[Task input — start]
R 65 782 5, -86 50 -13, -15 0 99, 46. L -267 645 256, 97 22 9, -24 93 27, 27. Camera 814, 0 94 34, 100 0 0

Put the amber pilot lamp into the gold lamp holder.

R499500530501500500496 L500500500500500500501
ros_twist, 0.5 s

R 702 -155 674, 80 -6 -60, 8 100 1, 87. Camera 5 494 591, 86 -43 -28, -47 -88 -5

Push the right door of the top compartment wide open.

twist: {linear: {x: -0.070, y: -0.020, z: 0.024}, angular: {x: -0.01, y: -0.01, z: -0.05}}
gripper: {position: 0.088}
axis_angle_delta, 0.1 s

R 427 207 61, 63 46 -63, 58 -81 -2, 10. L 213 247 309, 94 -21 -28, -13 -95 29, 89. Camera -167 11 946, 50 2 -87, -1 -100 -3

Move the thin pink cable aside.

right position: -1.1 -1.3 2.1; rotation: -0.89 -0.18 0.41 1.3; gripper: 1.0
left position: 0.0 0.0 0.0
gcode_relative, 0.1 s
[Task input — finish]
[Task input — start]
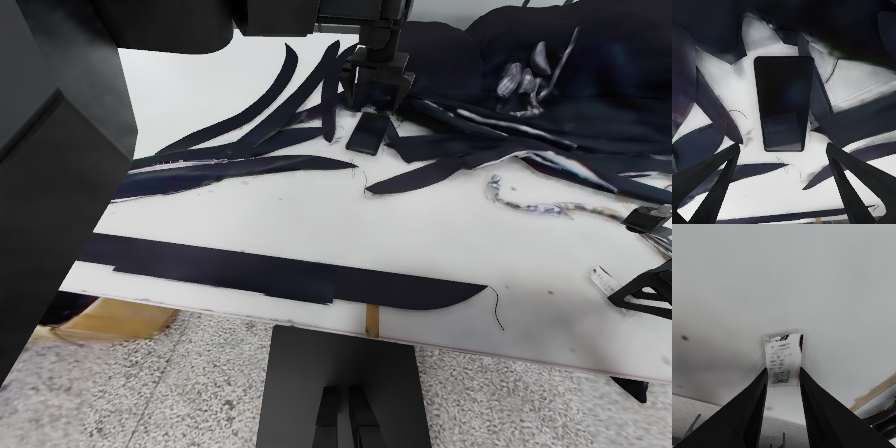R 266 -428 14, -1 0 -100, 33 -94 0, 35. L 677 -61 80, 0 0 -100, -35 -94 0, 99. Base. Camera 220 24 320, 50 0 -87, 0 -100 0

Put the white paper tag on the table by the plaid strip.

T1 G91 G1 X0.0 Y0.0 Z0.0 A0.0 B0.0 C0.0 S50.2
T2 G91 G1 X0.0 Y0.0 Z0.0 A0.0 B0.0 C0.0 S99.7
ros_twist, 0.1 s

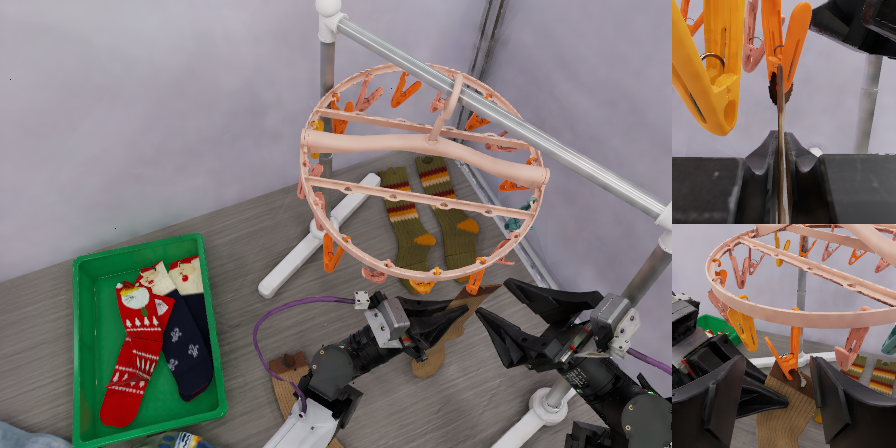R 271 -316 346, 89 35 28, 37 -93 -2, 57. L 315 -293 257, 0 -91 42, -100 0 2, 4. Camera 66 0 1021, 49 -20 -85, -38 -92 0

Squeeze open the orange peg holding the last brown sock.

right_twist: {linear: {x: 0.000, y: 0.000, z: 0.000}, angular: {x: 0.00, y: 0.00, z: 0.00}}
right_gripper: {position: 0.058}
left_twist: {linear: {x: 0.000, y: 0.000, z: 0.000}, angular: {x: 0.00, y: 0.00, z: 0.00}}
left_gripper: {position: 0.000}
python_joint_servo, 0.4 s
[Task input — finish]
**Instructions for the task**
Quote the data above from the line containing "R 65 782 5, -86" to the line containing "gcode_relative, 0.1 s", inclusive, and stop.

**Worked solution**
R 65 782 5, -86 50 -13, -15 0 99, 46. L -267 645 256, 97 22 9, -24 93 27, 27. Camera 814, 0 94 34, 100 0 0

Put the amber pilot lamp into the gold lamp holder.

R499500530501500500496 L500500500500500500501
ros_twist, 0.5 s

R 702 -155 674, 80 -6 -60, 8 100 1, 87. Camera 5 494 591, 86 -43 -28, -47 -88 -5

Push the right door of the top compartment wide open.

twist: {linear: {x: -0.070, y: -0.020, z: 0.024}, angular: {x: -0.01, y: -0.01, z: -0.05}}
gripper: {position: 0.088}
axis_angle_delta, 0.1 s

R 427 207 61, 63 46 -63, 58 -81 -2, 10. L 213 247 309, 94 -21 -28, -13 -95 29, 89. Camera -167 11 946, 50 2 -87, -1 -100 -3

Move the thin pink cable aside.

right position: -1.1 -1.3 2.1; rotation: -0.89 -0.18 0.41 1.3; gripper: 1.0
left position: 0.0 0.0 0.0
gcode_relative, 0.1 s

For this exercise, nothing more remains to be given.